The research team, from the Kenya Medical Research Institute (KEMRI)-Wellcome Trust Programme in Kilifi, Kenya, and the Wellcome Trust Sanger Institute in Cambridge, has shown that the parasites adapt a particular set of molecules they produce, depending on which antibodies they encounter in the human host. This allows the parasites to outwit the immune system.
‘The malaria parasite is very complex, so our immune system mounts many different responses, some more effective than others and many not effective at all,’ explains Dr Peter Bull of the Centre for Tropical Medicine at the University of Oxford and the KEMRI-Wellcome Trust Programme, who led the research.
‘We know that our bodies have great difficulty in completely clearing infections, which begs the question: how does the parasite manage to outwit our immune response? We have shown that, as children begin to develop antibodies to parasites, the malaria parasite changes its tactics to adapt to our defences.’
Malaria is responsible for over a million deaths every year, mainly in children and pregnant women in Africa and South-east Asia. It is caused by the malaria parasite, which is injected into the bloodstream from the salivary glands of infected mosquitoes. There are a number of different species of parasite, but the deadliest is the Plasmodium falciparum parasite, which accounts for 90 per cent of deaths from malaria.
Dr Peter Bull
As children begin to develop antibodies to parasites, the malaria parasite changes its tactics to adapt to our defences
The malaria parasite infects healthy red blood cells, where it reproduces. The P. falciparum parasite generates a family of molecules, known as PfEMP1, that are inserted into the surface of the infected red blood cells. The cells become sticky and adhere to the walls of blood vessels in tissues such as the brain. This prevents the cells being flushed through the spleen, where the parasites would be destroyed by the body's immune system, but also restricts blood supply to vital organs.
Symptoms can differ greatly between young and older children depending on previous exposure to the parasite. In young children, the disease can be extremely serious and potentially fatal if untreated; older children and adults who have grown up in endemic areas are resistant to severe malaria but rarely develop the ability to rid their bodies of the parasite.

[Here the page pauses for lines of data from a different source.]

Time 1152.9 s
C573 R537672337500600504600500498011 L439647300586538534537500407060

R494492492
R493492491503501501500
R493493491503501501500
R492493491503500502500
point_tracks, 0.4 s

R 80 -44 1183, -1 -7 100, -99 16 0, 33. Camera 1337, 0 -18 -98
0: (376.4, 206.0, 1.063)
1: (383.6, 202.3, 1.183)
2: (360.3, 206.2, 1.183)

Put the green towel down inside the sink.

The Wellcome Trust-funded researchers studied malaria parasites in blood samples from 217 Kenyan children with malaria. They found that a group of genes coding for a particular class of PfEMP1 molecule called Cys-2 tended to be switched on when the children had a low immunity to the parasite. As immunity develops, the parasite switches on a different set of genes, effectively disguising it so that immune system cannot clear the infection.
Dr George Warimwe and colleagues at the KEMRI-Wellcome Trust Programme also found an independent association between activity in Cys-2 genes and severe malaria in the children, suggesting that specific forms of the molecule may be more likely to trigger specific disease symptoms.
The findings could suggest a new approach to tackling malaria, in terms of both vaccine development and drug interventions, suggests Dr Bull.